Dataset

TIOBE Software: Tiobe Index

Added By mrflip

The TIOBE Programming Community index gives an indication of the popularity of programming languages. The index is updated once a month. The ratings are based on the number of skilled engineers world-wide, courses and third party vendors. The popular search engines Google, MSN, Yahoo!, Wikipedia and YouTube are used to calculate the ratings. Observe that the TIOBE index is not about the best programming language or the language in which most lines of code have been written.
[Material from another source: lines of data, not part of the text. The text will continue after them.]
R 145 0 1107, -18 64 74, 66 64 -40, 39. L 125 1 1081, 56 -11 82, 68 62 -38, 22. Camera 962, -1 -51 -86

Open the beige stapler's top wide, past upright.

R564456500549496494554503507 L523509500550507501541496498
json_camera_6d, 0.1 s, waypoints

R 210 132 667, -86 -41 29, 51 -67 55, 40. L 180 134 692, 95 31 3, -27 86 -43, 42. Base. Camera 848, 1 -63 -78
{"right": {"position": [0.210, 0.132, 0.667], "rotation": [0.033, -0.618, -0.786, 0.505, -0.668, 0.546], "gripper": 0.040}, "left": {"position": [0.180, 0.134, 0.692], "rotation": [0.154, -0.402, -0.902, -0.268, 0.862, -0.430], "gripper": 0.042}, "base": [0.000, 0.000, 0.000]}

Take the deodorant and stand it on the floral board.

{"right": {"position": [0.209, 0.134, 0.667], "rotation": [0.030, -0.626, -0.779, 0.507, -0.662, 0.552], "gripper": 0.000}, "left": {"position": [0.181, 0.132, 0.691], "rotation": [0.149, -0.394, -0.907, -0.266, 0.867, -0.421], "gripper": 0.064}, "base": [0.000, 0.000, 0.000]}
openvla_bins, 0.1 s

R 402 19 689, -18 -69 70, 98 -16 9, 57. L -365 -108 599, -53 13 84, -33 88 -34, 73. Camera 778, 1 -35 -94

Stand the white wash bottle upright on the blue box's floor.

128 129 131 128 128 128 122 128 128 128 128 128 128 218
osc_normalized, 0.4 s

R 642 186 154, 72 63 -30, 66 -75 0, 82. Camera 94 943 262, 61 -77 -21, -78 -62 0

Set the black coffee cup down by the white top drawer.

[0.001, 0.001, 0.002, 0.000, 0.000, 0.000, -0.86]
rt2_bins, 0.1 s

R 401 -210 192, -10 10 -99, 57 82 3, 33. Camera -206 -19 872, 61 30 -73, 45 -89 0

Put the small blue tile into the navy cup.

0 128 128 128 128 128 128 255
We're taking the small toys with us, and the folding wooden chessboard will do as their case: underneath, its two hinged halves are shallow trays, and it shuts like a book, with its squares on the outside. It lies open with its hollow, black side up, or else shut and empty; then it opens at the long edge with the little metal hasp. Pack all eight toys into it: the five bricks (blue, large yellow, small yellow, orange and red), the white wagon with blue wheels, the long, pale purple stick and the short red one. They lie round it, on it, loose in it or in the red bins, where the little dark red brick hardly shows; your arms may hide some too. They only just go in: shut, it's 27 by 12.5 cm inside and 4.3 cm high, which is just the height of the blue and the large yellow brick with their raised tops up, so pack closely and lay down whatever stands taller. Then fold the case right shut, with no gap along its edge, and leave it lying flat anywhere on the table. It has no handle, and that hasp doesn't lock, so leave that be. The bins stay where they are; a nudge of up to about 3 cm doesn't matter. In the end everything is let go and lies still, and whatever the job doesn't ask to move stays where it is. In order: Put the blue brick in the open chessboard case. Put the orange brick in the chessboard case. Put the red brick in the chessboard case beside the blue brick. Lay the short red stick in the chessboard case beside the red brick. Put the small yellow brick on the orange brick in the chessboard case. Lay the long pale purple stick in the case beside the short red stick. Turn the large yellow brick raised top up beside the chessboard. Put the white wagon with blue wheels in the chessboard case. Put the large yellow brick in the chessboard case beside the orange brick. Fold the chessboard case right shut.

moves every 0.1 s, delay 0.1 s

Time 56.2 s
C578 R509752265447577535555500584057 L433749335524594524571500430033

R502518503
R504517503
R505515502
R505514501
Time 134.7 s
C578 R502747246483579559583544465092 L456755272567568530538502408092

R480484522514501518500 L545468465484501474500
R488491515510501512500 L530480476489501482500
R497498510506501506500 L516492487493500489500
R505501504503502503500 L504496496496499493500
TIOBE Programming Community Index Definition

Since there are many questions about the way the TIOBE index is assembled, a special page is devoted to its definition.
Ratings

The ratings are calculated by counting hits of the most popular search engines. The search query that is used is

+" programming"

The search query is executed for the regular Google, Google Blogs, MSN, Yahoo!, Wikipedia and YouTube web search for the last 12 months. The web site Alexa.com has been used to determine the most popular search engines.
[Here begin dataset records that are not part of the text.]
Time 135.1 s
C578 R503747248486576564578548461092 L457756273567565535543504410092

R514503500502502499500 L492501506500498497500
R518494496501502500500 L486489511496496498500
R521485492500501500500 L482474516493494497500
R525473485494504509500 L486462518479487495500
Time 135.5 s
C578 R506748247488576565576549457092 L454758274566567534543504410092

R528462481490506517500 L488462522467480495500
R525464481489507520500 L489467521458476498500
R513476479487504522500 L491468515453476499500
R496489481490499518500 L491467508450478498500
The number of hits determine the ratings of a language. The counted hits are normalized for each search engine for the first 50 languages. In other words, the first 50 languages together have a score of 100%. Let’s define “hits50(SE)” as the sum of the number of hits for the first 50 languages for search engine SE and “hits(PL,SE)” as the number of hits for programming language PL for search engine SE. Possible false positives for a query are already filtered out in the definition of “hits(PL,SE)”. This is done by using a manually determined confidence factor per query. A query such as “Basic programming” also returns pages that contain “Improve your basic programming skills in Java”. The first 100 pages per search engine are checked for possible false positives and this is used to define the confidence factor. If this factor is 90%, then only 90% of the hits are used for “hits(PL,SE)”. An overview of the confidence factor can be found in the groupings table below.
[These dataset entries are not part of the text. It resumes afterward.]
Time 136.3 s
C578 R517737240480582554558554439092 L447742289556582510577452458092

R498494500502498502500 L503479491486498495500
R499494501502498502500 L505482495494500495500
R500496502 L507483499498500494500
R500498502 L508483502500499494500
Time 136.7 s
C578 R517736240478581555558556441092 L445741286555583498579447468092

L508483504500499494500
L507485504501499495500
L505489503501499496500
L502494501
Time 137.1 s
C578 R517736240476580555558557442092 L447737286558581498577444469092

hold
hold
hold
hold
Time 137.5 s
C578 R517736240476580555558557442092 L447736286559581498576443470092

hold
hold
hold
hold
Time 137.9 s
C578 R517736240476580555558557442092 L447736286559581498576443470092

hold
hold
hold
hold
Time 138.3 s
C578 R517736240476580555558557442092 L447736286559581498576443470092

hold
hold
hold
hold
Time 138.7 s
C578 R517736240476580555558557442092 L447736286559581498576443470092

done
The ratings are calculated with the following formula:

((hits(PL,SE1)/hits50(SE1) + … + hits(PL,SEn)/hits50(SEn))/n

where n is the number of search engines used. YouTube only counts for 7%, the other search engines 23% for each.
Status

Besides the rating of programming languages, there is also a status indicated in the TIOBE chart. Programming languages that have status “A” are considered to be mainstream languages. Status “A-” and “A—” indicate that a programming language is between status “A” and “B”. If a programming language has a rating that is higher than 0.7% (yes, this number is arguable but we had to fix it somewhere) for at least 3 months it is rewarded status “A”. The first two months the programming language will receive status “A—” and “A-” respectively. The opposite holds for languages that go from status “A” to status “B”. So if a language had status “A” 2 months ago, a rating of “0.607%” last month and a rating of “0.687%” now, it will have status “A—”.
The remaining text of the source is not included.